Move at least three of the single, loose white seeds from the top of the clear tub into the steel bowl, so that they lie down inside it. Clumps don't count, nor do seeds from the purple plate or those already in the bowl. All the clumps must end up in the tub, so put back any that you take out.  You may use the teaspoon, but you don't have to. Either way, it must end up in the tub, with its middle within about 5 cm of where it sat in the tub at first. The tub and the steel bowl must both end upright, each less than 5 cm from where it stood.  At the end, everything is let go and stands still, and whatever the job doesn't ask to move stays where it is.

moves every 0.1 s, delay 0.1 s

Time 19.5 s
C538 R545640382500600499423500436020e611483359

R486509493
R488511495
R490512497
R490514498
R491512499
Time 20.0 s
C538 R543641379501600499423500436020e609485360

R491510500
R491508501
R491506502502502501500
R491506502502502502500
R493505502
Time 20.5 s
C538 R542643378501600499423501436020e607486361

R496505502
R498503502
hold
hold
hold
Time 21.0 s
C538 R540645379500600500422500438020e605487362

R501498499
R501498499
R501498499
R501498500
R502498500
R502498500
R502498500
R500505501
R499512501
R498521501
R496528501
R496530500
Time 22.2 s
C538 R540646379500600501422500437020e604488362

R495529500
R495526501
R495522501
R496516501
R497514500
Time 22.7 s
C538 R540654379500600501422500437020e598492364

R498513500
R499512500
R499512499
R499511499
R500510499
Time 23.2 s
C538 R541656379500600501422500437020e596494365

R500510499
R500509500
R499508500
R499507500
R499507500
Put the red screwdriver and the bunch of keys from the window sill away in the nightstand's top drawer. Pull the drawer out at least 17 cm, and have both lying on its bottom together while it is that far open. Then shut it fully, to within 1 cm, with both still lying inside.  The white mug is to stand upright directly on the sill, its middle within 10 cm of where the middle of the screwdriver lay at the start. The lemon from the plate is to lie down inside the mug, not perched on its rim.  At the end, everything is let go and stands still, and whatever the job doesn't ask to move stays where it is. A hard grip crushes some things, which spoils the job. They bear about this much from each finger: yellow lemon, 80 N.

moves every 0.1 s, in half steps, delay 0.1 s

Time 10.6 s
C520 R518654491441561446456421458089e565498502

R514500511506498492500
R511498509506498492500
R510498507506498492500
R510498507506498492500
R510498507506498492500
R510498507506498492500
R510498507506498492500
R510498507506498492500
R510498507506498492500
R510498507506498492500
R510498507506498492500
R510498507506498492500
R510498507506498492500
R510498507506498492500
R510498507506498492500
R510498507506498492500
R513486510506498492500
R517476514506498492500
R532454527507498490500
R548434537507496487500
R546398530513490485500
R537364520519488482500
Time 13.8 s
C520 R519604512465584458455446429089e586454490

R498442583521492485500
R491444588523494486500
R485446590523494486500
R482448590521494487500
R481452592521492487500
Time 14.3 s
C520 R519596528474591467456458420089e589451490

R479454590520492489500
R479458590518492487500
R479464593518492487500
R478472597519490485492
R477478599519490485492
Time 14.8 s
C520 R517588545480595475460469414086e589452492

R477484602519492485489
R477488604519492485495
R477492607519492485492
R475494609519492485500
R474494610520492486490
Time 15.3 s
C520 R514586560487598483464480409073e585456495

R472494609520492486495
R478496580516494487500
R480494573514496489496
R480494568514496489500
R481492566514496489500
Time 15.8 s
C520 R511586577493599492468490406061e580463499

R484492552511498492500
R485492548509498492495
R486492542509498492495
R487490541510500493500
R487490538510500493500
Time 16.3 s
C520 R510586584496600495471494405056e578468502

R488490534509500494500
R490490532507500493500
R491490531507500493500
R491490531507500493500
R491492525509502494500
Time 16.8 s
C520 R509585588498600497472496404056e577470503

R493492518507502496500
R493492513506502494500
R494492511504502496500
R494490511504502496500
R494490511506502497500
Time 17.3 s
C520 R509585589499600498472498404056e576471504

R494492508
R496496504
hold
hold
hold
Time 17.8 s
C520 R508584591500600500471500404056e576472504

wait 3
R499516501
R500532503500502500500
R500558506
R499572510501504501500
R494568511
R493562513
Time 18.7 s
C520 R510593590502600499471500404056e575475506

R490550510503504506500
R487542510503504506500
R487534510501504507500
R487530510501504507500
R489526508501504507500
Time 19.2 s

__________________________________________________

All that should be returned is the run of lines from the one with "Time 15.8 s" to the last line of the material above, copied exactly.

Time 15.8 s
C520 R511586577493599492468490406061e580463499

R484492552511498492500
R485492548509498492495
R486492542509498492495
R487490541510500493500
R487490538510500493500
Time 16.3 s
C520 R510586584496600495471494405056e578468502

R488490534509500494500
R490490532507500493500
R491490531507500493500
R491490531507500493500
R491492525509502494500
Time 16.8 s
C520 R509585588498600497472496404056e577470503

R493492518507502496500
R493492513506502494500
R494492511504502496500
R494490511504502496500
R494490511506502497500
Time 17.3 s
C520 R509585589499600498472498404056e576471504

R494492508
R496496504
hold
hold
hold
Time 17.8 s
C520 R508584591500600500471500404056e576472504

wait 3
R499516501
R500532503500502500500
R500558506
R499572510501504501500
R494568511
R493562513
Time 18.7 s
C520 R510593590502600499471500404056e575475506

R490550510503504506500
R487542510503504506500
R487534510501504507500
R487530510501504507500
R489526508501504507500
Time 19.2 s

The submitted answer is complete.